Categorie: Mercato

KARL & FABER, la casa d’aste tedesca che strizza l’occhio ai collezionisti italiani

di - 6 Dicembre 2023

Celebra 100 anni di storia la casa d’aste KARL & FABER, a Monaco di Baviera. E tra le vendite organizzate per l’occasione, una in particolare si rivela un’opportunità ghiotta per i collezionisti italiani. È la selezione di arte moderna e contemporanea, pronta a sfilare sotto il martello i prossimi 7 e 8 dicembre, con una raffica di maestri nostrani: da Bonalumi al blasonatissimo Salvo, passando per  Dadamaino e Manzoni. «Le opere consegnate dall’Italia tra il 2022 e il 2023 hanno superato il 5% della totale offerta in asta»,rivela Rupert Keim, managing partner di KARL & FABER. «L’arte italiana contribuisce in modo significativo al successo delle nostre vendite e quest’anno del nostro centenario confermiamo ancora una volta un’importante presenza di lotti italiani all’incanto». Sguardo ravvicinato ai nomi in catalogo.

Partiamo proprio da Salvo, che ad Hong Kong ha appena sfondato il tetto stellato del milione. Lo ritroviamo in Germania, stavolta con il dipinto La Seconda Volta (San Raffaele a Lesbo), anno 2013. Raffigura il famoso monastero di Agios Raphael a Lesbo come un luogo deserto», spiegano dalla maison, «in cui prevale un’atmosfera magica, quasi poetica, con forti richiami ai mondi onirici di Giorgio de Chirico». Stima: € 30.000/40.000. Non solo. I fantastici anni ’60 milanesi sono rappresentati, tra gli altri, da un Achrome di Piero Manzoni, che «sotto forma di morbida fibra sintetica racchiusa in una teca trasparente, seduce con la brillantezza del suo bianco e sembra vivere di vita propria». Proviene da una collezione privata tedesca, la valutazione è di € 180.000/200.000.

Salvo, La seconda Volta ( San Raffaele a Lesbo), 2013, olio su tavola, 34,5×43 cm – Stima 30.000-40.000 euro

C’è anche Bonalumi tra gli highlights di KARL & FABER, Nero, una tipica tela estroflessa degli anni ’60, in cui «la dimensione cromatica monocroma dialoga con l’energia del movimento generato dalla forma circolare sagomata» (stima: € 90.000/120.000).
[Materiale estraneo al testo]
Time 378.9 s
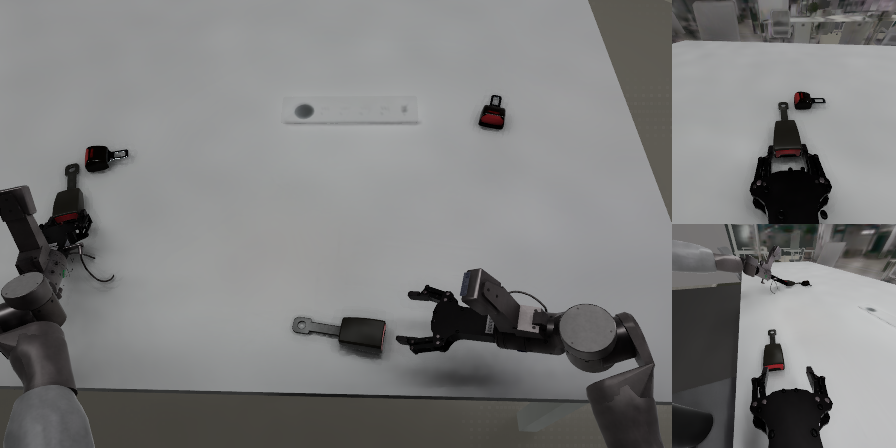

A proposito di nomi nostrani, si unisce alla lista anche Dadamaino con un’opera della serie Volumi (stima € 25.000/30.000), Rodolfo Aricò, con un Senza titolo monocromo, bianco (stima € 20.000/25.000), e così un’astrazione di Giorgio Griffa, con la tela Orizzontale del 1972 e il suo inconfondibile alfabeto segnico (stima: € 20.000/25.000).
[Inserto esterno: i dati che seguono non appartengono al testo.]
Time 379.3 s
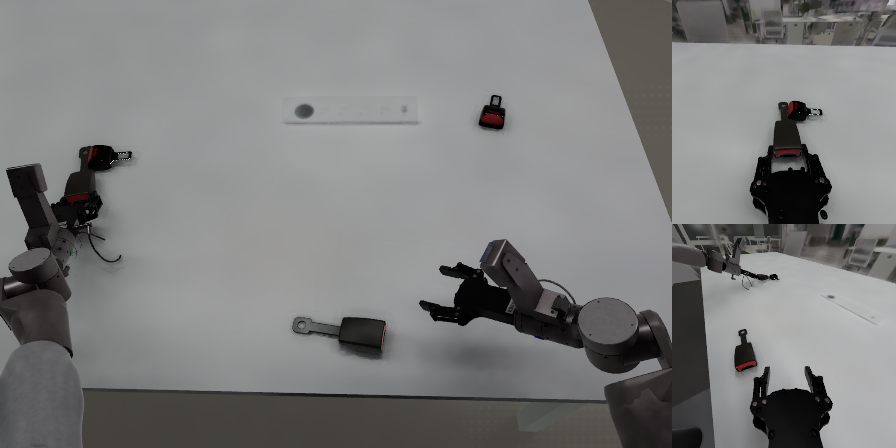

Al di fuori dai “confini” italiani, troviamo l’astrazione tra i topic della maison centenaria, dalla tempera Pointillé di Wassily Kandinsky (stima: € 280.000/350.000) a Rouge monochrome di Serge Poliakoff (stima: € 120.000/160.000). Ma anche l’arte figurativa, in primissima linea la figurazione distorta Ein Werktätiger di Georg Baselitz (stima: € 500.000/600.000), il dipinto Victor Ritter von Bauer (Herr Bauer) di Oskar Kokoschka (stima: € 300.000/400.000) e il disegno di Egon Schiele Coppia seduta (Schiele con la moglie), «uno dei suoi soggetti più importanti» (stima: € 200.000/300.000). E menzioniamo ancora Untitled di Philip Guston – che intanto è in scena alla Tate Modern di Londra, ultima tappa del suo tour itinerante per il globo. «Appartenuta alla fotografa Renate Ponsold-Motherwell per oltre cinquant’anni», rivelano da KARL & FABER, «viene offerta per la prima volta sul mercato internazionale dell’arte». Stima: € 100.000/200.000. Last chance to bid, appuntamento in Baviera.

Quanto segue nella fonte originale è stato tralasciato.